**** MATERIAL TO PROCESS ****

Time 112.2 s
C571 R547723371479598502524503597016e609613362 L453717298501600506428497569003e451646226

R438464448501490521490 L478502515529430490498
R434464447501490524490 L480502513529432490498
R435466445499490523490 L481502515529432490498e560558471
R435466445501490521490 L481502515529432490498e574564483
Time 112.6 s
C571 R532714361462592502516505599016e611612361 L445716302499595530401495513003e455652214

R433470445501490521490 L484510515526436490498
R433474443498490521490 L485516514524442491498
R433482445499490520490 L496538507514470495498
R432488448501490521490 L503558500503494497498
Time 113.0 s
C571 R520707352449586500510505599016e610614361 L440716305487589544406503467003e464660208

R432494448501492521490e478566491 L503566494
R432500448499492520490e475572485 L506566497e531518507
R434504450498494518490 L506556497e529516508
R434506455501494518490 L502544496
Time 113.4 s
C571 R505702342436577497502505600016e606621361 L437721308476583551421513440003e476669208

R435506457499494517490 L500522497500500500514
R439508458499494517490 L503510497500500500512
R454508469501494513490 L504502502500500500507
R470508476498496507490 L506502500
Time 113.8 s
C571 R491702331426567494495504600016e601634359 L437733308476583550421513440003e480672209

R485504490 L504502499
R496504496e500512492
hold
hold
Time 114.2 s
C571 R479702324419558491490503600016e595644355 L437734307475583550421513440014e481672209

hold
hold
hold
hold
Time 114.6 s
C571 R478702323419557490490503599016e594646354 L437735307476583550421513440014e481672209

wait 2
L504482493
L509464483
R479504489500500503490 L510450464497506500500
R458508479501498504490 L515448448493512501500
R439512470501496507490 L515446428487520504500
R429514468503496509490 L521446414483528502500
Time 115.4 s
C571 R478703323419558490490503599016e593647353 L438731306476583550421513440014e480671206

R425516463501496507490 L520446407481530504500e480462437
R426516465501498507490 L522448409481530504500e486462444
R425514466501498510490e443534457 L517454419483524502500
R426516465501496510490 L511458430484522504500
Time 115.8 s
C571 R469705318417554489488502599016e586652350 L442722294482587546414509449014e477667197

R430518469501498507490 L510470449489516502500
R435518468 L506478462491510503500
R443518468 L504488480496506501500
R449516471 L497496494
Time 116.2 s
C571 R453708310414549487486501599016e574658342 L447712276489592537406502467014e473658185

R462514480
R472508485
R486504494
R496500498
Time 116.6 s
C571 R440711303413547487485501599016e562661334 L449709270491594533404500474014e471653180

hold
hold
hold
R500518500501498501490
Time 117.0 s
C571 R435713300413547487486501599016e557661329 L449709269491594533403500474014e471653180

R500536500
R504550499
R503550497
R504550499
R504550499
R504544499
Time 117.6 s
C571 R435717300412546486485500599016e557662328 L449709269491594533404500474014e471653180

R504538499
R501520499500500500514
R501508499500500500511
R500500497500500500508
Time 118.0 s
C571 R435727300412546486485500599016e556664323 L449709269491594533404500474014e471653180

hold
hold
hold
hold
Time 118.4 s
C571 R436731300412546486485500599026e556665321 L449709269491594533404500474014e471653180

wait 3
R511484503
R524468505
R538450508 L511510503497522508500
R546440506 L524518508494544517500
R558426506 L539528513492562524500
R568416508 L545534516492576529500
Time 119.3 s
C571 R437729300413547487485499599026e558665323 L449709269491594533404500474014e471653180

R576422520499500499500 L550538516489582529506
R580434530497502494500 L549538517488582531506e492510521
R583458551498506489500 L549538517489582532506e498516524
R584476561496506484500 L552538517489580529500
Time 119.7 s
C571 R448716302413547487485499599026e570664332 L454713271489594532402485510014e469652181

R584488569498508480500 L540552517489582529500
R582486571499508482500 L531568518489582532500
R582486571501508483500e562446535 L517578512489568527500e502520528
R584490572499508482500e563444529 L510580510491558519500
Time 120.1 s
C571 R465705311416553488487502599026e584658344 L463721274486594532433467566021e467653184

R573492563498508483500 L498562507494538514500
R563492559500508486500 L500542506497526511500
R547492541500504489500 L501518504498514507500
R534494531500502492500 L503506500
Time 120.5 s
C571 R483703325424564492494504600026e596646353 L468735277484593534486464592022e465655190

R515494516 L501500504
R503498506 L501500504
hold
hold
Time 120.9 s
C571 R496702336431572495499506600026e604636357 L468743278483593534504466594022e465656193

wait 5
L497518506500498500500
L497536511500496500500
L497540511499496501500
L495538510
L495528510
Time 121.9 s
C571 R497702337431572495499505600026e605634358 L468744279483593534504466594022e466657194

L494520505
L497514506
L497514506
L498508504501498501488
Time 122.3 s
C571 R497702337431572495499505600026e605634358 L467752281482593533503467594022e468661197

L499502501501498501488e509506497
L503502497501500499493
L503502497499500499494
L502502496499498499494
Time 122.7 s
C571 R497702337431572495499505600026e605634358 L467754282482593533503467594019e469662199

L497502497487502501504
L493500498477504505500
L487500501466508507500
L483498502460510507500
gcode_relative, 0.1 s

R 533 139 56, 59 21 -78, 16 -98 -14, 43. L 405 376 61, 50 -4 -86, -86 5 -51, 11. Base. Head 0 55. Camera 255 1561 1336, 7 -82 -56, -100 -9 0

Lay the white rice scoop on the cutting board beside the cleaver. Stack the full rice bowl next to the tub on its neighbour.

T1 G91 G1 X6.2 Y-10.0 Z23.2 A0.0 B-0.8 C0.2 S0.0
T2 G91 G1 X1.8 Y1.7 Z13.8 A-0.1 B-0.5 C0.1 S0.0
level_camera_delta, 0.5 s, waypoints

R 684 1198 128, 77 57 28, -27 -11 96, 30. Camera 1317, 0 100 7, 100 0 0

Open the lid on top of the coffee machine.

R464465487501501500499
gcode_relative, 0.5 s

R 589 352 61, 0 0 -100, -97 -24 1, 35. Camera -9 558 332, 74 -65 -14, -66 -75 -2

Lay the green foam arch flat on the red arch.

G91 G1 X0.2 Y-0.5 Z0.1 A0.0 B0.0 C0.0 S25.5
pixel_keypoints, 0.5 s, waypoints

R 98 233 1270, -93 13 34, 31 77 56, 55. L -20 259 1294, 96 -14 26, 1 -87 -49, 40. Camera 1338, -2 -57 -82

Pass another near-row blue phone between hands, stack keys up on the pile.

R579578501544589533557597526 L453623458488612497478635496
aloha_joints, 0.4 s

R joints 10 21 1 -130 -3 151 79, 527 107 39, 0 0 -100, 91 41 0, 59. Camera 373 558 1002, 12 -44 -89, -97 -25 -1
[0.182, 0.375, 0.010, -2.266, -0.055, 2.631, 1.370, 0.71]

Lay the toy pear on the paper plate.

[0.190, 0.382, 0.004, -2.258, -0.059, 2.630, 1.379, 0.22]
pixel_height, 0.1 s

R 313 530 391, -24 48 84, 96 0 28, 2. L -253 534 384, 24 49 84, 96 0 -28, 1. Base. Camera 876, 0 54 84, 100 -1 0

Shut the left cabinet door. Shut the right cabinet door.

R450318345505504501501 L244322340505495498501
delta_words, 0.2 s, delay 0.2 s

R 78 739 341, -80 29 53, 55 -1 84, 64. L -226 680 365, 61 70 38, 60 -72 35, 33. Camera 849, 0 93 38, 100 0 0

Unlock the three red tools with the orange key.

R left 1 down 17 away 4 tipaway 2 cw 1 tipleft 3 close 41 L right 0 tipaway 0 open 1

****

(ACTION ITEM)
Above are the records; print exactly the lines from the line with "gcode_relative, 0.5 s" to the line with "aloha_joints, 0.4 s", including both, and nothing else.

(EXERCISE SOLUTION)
gcode_relative, 0.5 s

R 589 352 61, 0 0 -100, -97 -24 1, 35. Camera -9 558 332, 74 -65 -14, -66 -75 -2

Lay the green foam arch flat on the red arch.

G91 G1 X0.2 Y-0.5 Z0.1 A0.0 B0.0 C0.0 S25.5
pixel_keypoints, 0.5 s, waypoints

R 98 233 1270, -93 13 34, 31 77 56, 55. L -20 259 1294, 96 -14 26, 1 -87 -49, 40. Camera 1338, -2 -57 -82

Pass another near-row blue phone between hands, stack keys up on the pile.

R579578501544589533557597526 L453623458488612497478635496
aloha_joints, 0.4 s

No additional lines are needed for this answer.